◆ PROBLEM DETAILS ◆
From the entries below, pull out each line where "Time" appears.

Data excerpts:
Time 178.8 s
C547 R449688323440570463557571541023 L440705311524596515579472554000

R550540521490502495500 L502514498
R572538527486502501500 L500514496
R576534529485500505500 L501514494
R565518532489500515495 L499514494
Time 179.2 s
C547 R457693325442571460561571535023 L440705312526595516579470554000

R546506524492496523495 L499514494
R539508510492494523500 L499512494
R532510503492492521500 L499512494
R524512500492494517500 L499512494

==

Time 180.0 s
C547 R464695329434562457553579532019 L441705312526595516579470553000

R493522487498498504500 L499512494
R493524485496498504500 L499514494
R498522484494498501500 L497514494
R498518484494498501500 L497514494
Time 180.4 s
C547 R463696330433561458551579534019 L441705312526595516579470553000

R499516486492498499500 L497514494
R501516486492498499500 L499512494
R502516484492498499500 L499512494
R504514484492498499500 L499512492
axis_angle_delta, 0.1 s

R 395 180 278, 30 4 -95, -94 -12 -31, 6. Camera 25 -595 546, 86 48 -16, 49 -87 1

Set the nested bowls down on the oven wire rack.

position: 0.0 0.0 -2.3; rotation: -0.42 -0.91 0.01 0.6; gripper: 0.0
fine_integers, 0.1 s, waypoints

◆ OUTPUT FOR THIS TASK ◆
Time 178.8 s
Time 179.2 s
Time 180.0 s
Time 180.4 s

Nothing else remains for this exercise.